AHA: High-deductible, Short-term Health Plans To Blame for Medical Debt

AHA: High-deductible, Short-term Health Plans To Blame for Medical Debt


After a recent Urban Institute report found that most people with past-due medical debt owe money to hospitals, the American Hospital Association (AHA) turned the blame elsewhere: short-term limited duration health plans and high-deductible health plans.

Of the more than 15% of American adults who have past-due medical debt, about 73% owe some or all of the money to hospitals, according to the Urban Institute’s report, published last week. It also found that adults with disabilities are more likely than adults without disabilities to have past-due medical debt, and that Black and Latino adults are more likely to have past-due medical debt than White adults.

The report “highlights the issue of medical debt but fails to examine two of the chief driving forces of this debt: inadequate enrollment in comprehensive health care coverage and high-deductible health plans that intentionally push more costs onto patients,” wrote Molly Smith, group vice president for public policy at AHA, in a Monday blog post.

Short-term limited duration health plans and health sharing ministries frequently “appeal” to consumers due to reduced cost, Smith said.

“The reason they are cheaper is because when you read the fine print you discover they cover fewer benefits and include few-to-no consumer protections, like required coverage of pre-existing conditions and limits on out-of-pocket costs,” Smith declared. “Subscribers for these types of plans often find themselves responsible for their entire medical bill without any help from their health plan and can accumulate significant medical debt.”

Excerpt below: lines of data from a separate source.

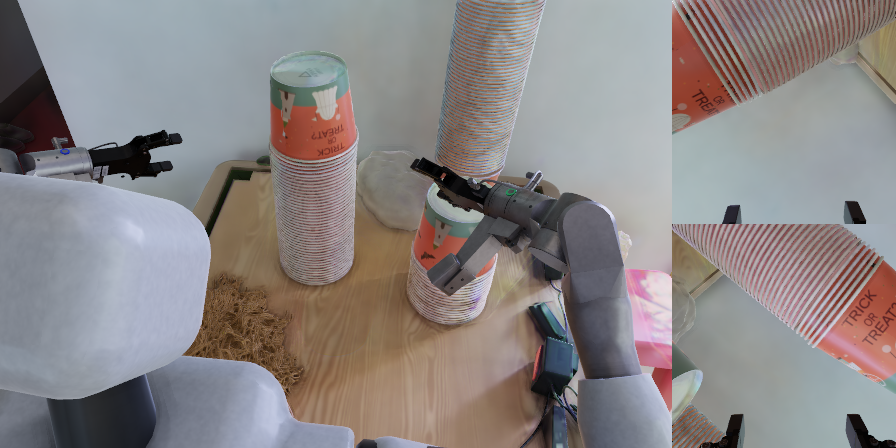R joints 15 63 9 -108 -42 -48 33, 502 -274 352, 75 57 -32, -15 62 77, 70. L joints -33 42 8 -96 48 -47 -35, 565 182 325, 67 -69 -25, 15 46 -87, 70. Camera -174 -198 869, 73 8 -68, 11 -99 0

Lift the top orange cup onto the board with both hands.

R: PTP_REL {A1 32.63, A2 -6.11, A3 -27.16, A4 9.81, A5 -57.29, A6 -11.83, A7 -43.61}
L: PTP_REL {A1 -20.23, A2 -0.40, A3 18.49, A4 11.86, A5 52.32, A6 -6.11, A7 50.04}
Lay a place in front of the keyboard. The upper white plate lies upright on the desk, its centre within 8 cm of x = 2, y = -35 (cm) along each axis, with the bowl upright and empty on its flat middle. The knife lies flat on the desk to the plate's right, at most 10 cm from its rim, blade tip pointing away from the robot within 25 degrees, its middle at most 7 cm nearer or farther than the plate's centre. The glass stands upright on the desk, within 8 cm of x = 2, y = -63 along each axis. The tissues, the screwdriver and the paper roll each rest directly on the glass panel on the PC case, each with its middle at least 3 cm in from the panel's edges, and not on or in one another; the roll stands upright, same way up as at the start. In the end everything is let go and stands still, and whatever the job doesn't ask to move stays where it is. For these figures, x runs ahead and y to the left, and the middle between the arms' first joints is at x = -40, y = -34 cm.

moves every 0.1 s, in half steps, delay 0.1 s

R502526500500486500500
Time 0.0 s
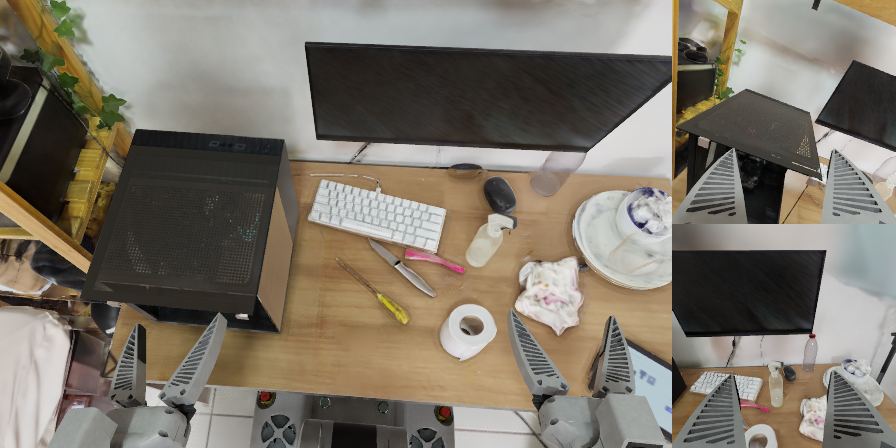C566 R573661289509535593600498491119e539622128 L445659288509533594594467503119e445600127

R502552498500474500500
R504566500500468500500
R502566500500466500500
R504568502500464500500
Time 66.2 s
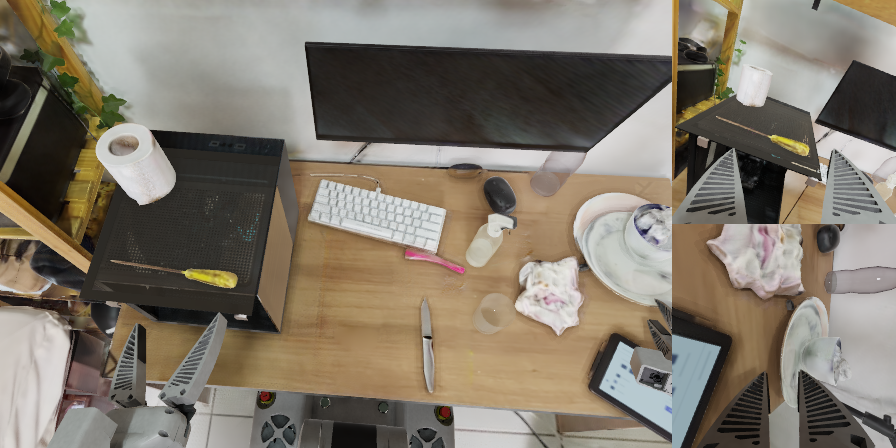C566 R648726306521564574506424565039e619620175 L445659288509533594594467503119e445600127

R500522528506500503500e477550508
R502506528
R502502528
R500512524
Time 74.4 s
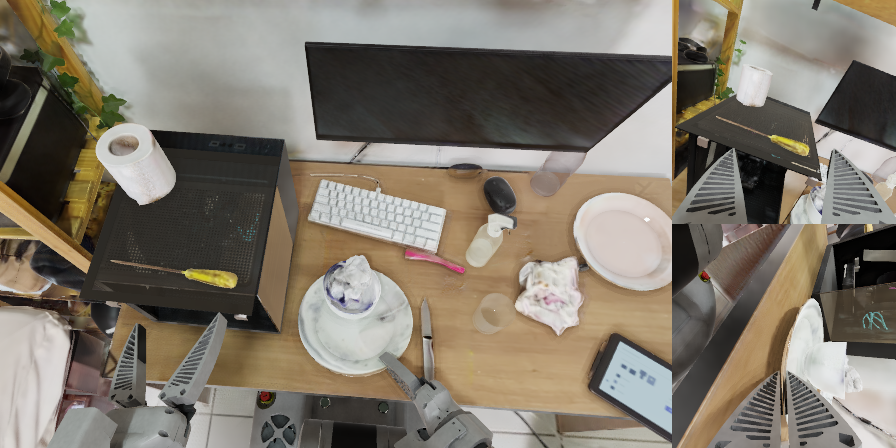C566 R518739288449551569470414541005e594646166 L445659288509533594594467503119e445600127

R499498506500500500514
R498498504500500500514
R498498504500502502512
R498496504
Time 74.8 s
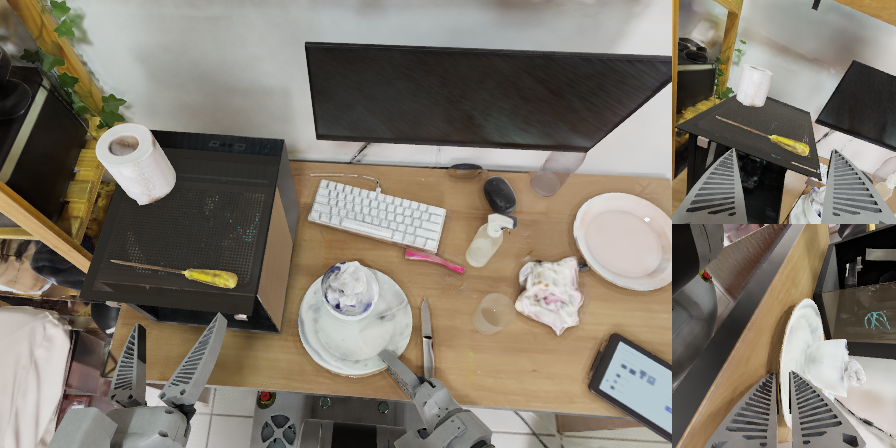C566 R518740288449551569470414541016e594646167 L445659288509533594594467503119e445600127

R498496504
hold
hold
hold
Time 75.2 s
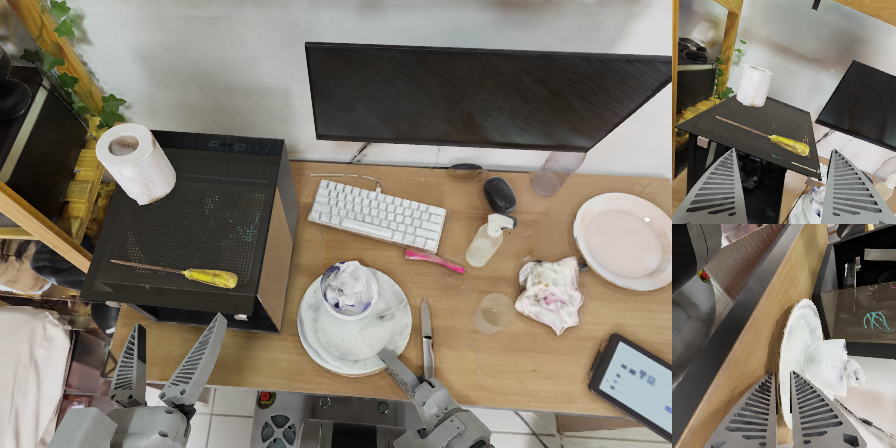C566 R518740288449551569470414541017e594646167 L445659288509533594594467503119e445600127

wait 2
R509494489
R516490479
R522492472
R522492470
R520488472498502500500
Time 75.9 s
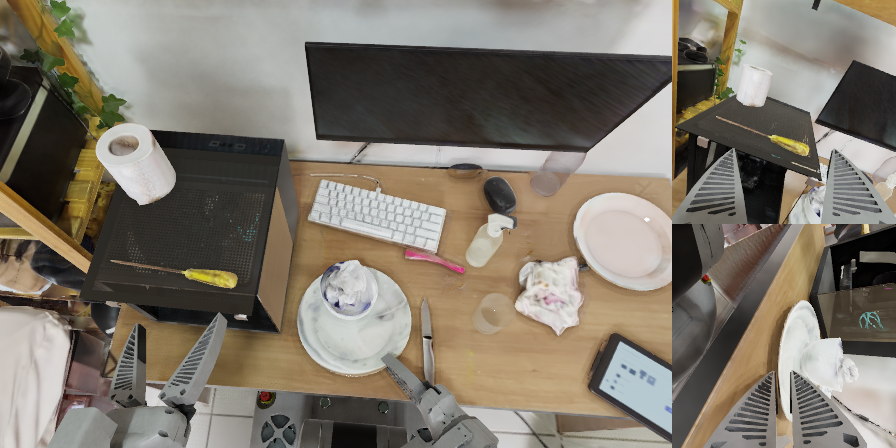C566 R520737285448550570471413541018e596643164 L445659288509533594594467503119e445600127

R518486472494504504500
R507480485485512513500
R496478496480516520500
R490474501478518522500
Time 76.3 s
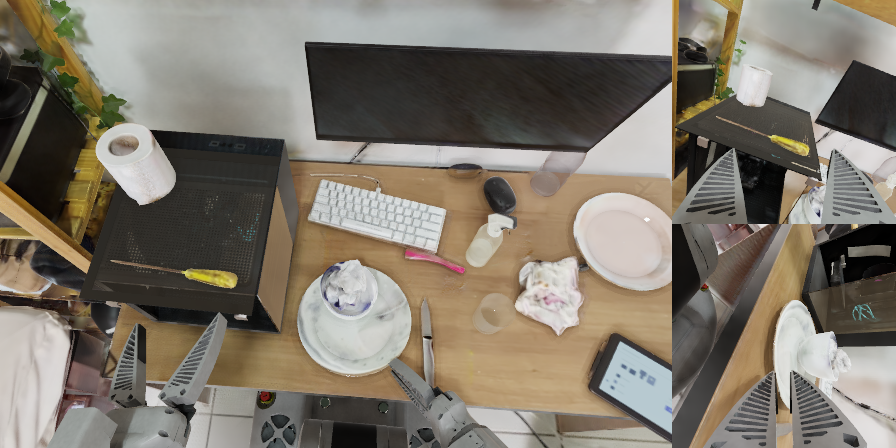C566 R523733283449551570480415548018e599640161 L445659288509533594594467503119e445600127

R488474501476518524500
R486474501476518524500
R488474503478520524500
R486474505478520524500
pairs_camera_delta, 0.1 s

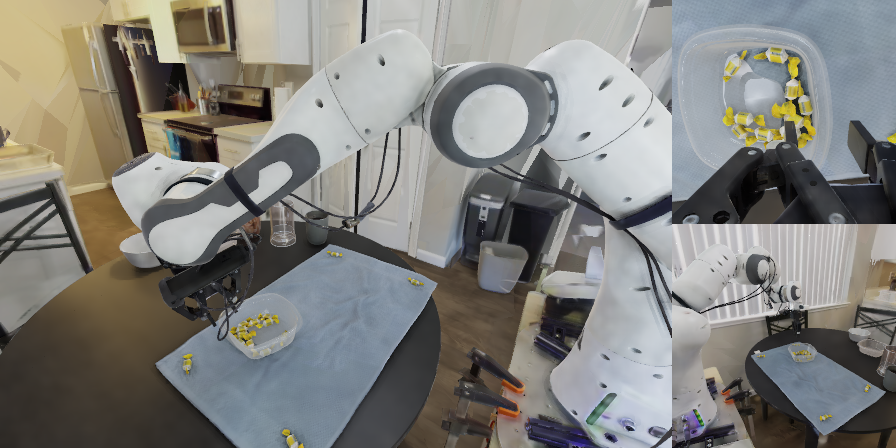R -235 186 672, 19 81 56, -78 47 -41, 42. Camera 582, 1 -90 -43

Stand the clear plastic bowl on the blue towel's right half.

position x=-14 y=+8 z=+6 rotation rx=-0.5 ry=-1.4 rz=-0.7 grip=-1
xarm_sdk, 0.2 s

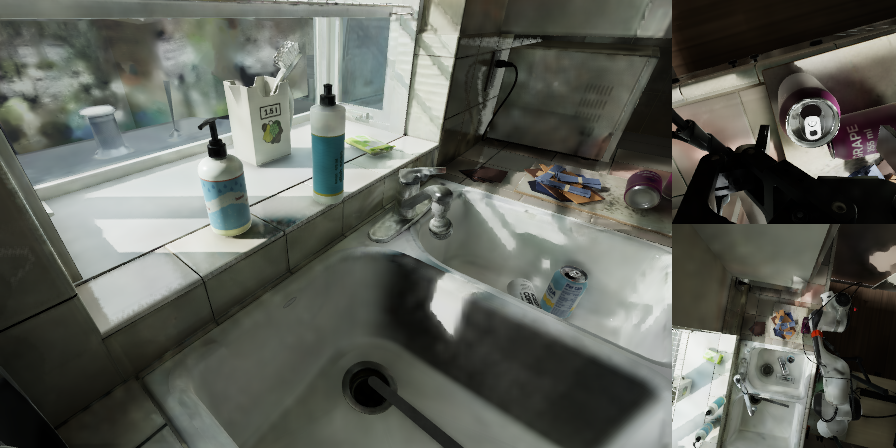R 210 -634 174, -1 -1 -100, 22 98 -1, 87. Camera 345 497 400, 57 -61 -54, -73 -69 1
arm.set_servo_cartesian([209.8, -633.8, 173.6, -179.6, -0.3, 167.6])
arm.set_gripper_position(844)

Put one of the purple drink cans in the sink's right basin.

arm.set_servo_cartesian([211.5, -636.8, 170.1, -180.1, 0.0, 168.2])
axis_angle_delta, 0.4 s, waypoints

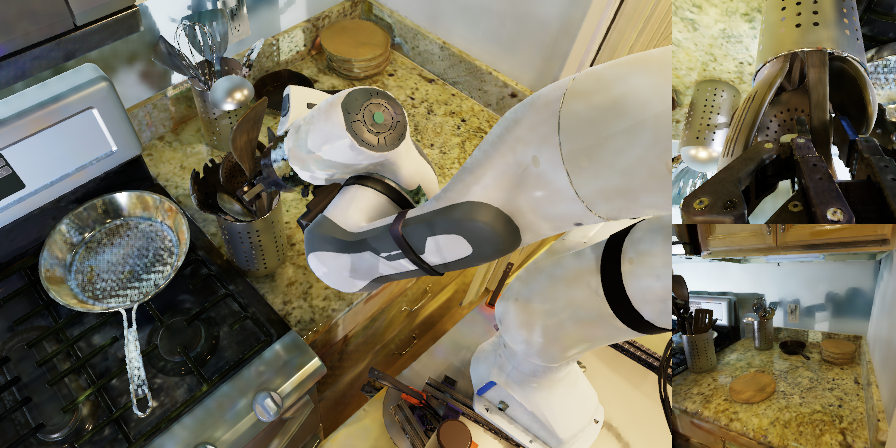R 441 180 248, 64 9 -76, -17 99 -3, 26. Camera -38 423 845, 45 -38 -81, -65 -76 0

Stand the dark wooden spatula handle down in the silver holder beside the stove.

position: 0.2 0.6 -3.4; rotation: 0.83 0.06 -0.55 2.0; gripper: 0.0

High-deductible health plans have similar problems, Smith added.

“These plans are specifically designed to increase patients’ financial exposure through high cost-sharing – the amount the subscriber must pay out-of-pocket. Yet, many individuals enrolled in these plans find they can’t manage the gap between what their insurance pays and what they themselves owe as a result,” she said. “It’s not a mystery why high-deductible health plans contribute to medical debt.”

Ending “deceptively inadequate health plans” is needed due to current and upcoming gaps with coverage, Smith said. This includes the fact that some states have not expanded Medicaid, and that up to 18 million people could lose coverage once Medicaid redeterminations resume April 1 after being on hold for three years.

Smith listed several possible solutions to combat medical debt. These solutions include only selling high-deductible health plans to those who have proven that they have the means to afford the cost-sharing, and lowering maximum out-of-pocket cost-sharing limits.

“Hospitals and other providers do not determine how much insured patients owe for their care. Instead, that amount is set by the health plan,” Smith declared. “While every hospital has a financial assistance policy to help those most in need, they can only help so much and so many. And no matter how generous, hospital financial assistance will never be a substitute for a health plan that covers preventive and necessary care at an affordable price on the front and back end of coverage.”

America’s Health Insurance Plans (AHIP) did not immediately return a request for comment.